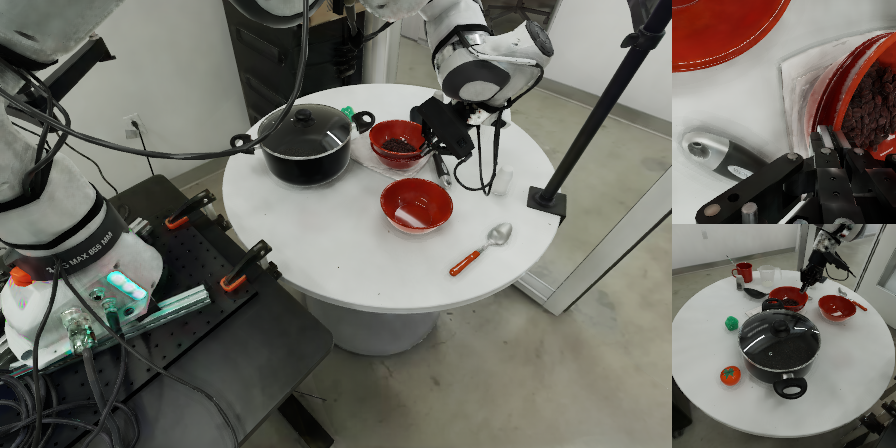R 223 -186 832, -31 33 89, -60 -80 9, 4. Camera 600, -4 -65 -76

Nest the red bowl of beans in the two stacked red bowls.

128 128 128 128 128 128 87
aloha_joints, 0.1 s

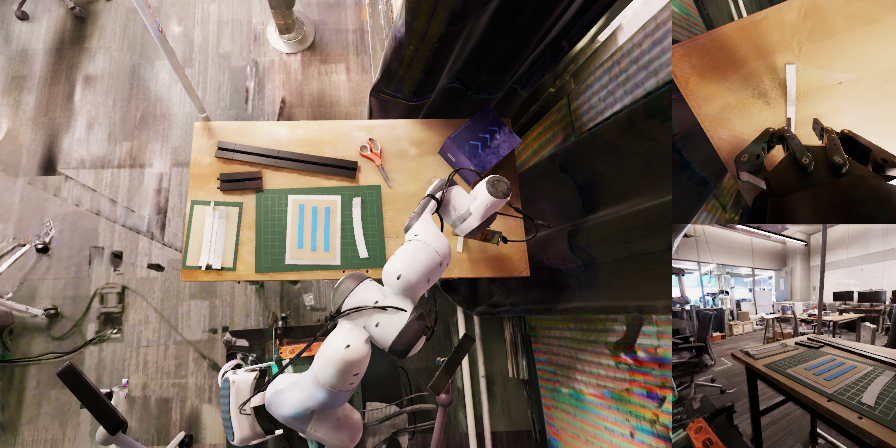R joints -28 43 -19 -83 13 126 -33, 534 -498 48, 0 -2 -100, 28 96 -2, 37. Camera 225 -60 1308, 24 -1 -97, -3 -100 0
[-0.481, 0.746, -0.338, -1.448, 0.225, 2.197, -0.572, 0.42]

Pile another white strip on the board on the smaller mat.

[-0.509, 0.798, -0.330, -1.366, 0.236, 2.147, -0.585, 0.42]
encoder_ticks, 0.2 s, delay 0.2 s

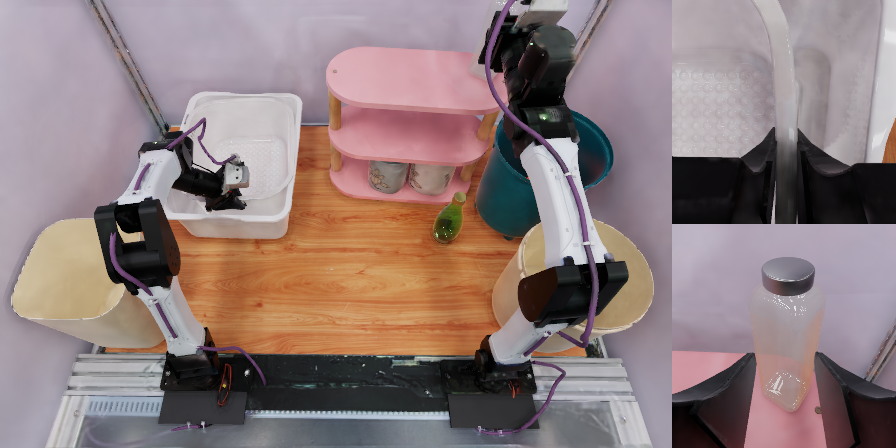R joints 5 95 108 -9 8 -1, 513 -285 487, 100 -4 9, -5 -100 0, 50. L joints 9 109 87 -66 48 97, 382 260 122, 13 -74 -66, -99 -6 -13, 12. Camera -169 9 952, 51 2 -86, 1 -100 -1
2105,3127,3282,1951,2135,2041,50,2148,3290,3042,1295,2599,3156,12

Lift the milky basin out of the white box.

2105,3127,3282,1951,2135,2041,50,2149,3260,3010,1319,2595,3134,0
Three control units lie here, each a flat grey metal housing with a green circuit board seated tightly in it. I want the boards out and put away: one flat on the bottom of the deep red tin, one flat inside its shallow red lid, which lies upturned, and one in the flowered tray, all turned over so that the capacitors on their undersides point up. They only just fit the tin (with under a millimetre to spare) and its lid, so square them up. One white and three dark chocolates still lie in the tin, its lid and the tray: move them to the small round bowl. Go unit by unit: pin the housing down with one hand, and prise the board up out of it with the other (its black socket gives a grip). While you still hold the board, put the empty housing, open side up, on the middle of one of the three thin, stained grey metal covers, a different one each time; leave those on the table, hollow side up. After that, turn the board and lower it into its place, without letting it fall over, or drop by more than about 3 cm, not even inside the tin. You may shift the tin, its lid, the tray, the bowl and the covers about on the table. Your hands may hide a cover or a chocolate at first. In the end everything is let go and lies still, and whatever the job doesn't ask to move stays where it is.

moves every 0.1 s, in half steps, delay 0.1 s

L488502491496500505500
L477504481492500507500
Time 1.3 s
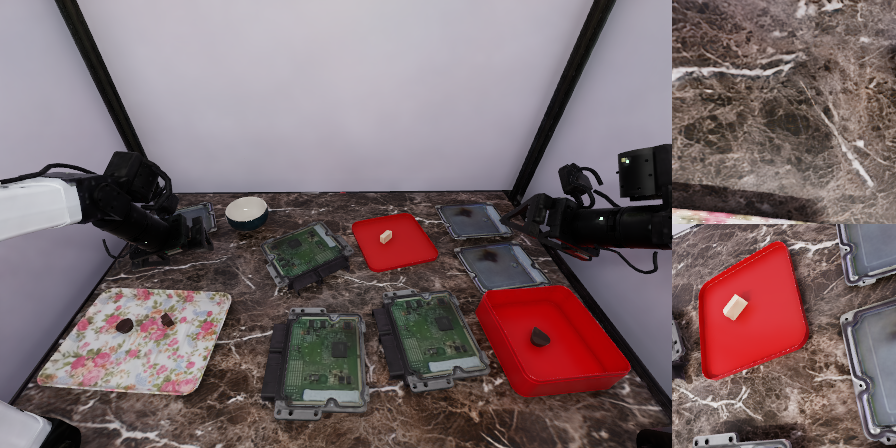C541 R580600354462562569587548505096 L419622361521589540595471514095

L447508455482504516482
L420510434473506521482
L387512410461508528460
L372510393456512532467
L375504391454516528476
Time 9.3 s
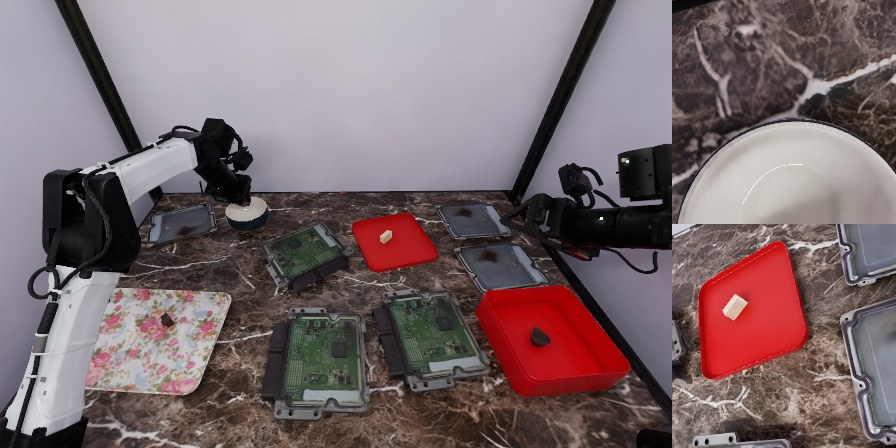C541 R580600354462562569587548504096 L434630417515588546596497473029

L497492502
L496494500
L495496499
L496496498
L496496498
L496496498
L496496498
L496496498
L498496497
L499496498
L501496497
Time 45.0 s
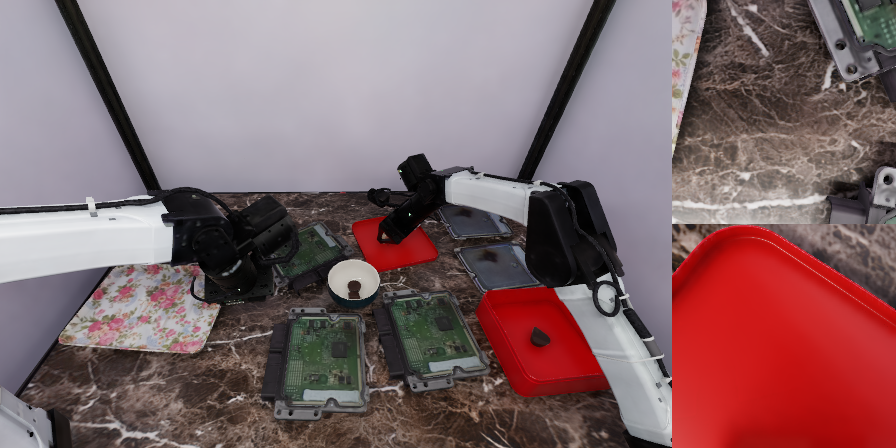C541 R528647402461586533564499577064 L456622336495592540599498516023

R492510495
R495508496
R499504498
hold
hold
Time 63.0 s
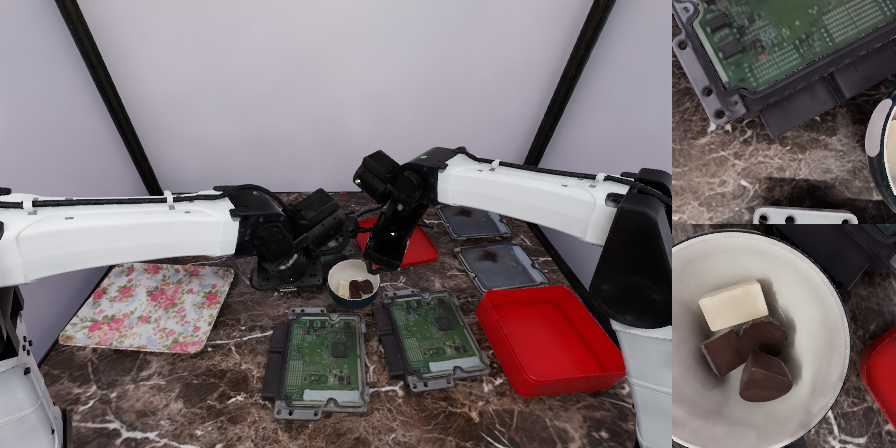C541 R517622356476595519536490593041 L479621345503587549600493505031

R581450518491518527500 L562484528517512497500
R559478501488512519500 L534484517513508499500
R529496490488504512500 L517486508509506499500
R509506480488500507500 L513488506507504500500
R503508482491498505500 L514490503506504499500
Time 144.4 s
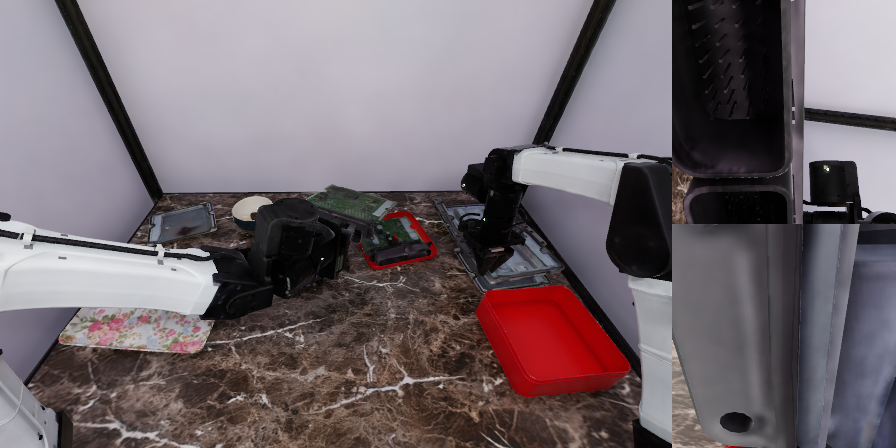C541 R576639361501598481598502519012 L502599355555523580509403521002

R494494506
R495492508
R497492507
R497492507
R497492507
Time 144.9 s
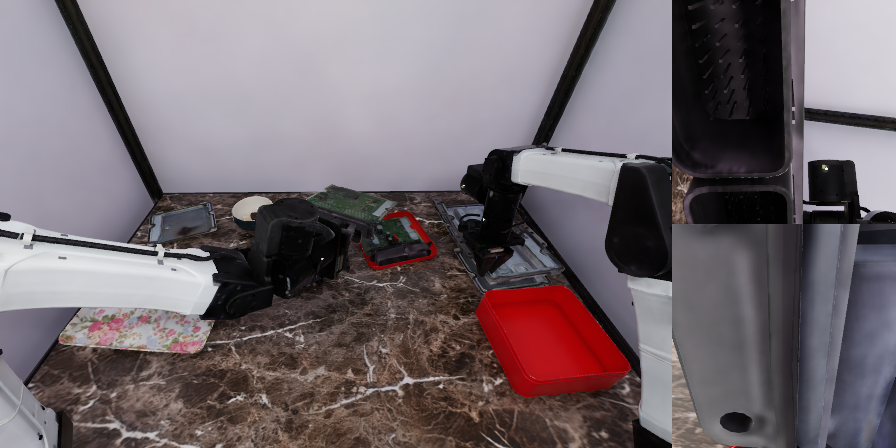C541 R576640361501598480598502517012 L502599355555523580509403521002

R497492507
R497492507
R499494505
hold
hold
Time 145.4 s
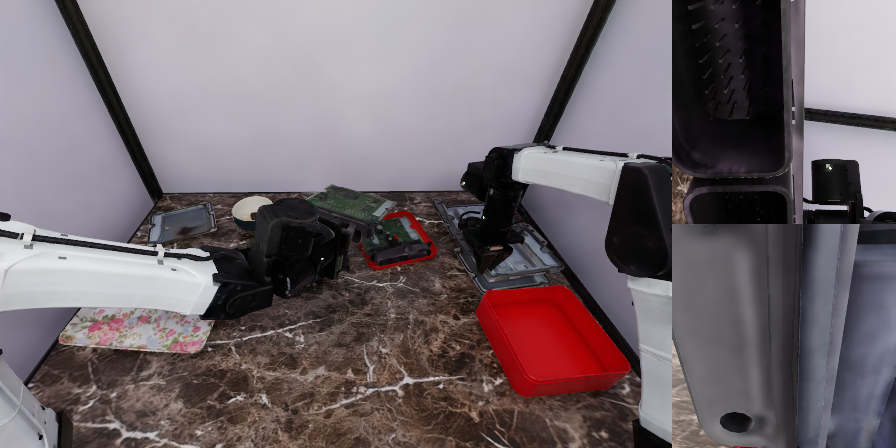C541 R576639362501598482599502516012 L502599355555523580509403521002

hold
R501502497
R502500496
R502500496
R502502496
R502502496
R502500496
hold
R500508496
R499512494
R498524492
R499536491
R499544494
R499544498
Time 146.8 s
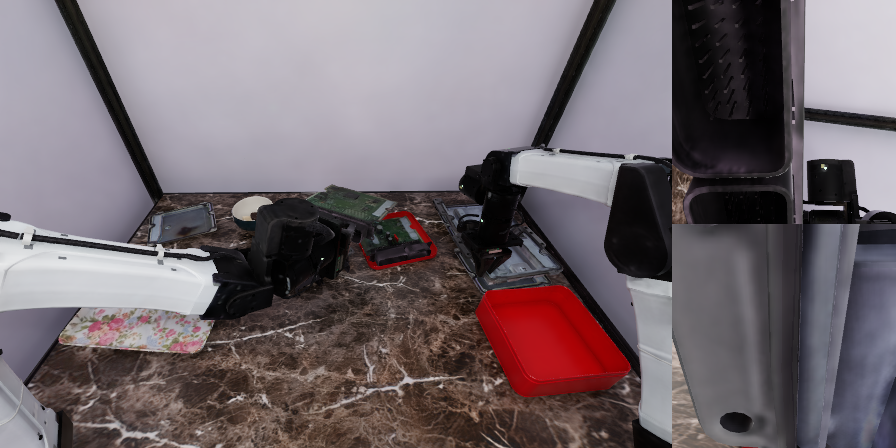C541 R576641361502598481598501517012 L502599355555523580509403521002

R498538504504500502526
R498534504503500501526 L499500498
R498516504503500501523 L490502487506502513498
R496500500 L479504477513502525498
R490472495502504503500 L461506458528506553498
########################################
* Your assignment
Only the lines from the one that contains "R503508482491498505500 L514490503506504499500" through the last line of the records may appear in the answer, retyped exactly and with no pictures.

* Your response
R503508482491498505500 L514490503506504499500
Time 144.4 s
C541 R576639361501598481598502519012 L502599355555523580509403521002

R494494506
R495492508
R497492507
R497492507
R497492507
Time 144.9 s
C541 R576640361501598480598502517012 L502599355555523580509403521002

R497492507
R497492507
R499494505
hold
hold
Time 145.4 s
C541 R576639362501598482599502516012 L502599355555523580509403521002

hold
R501502497
R502500496
R502500496
R502502496
R502502496
R502500496
hold
R500508496
R499512494
R498524492
R499536491
R499544494
R499544498
Time 146.8 s
C541 R576641361502598481598501517012 L502599355555523580509403521002

R498538504504500502526
R498534504503500501526 L499500498
R498516504503500501523 L490502487506502513498
R496500500 L479504477513502525498
R490472495502504503500 L461506458528506553498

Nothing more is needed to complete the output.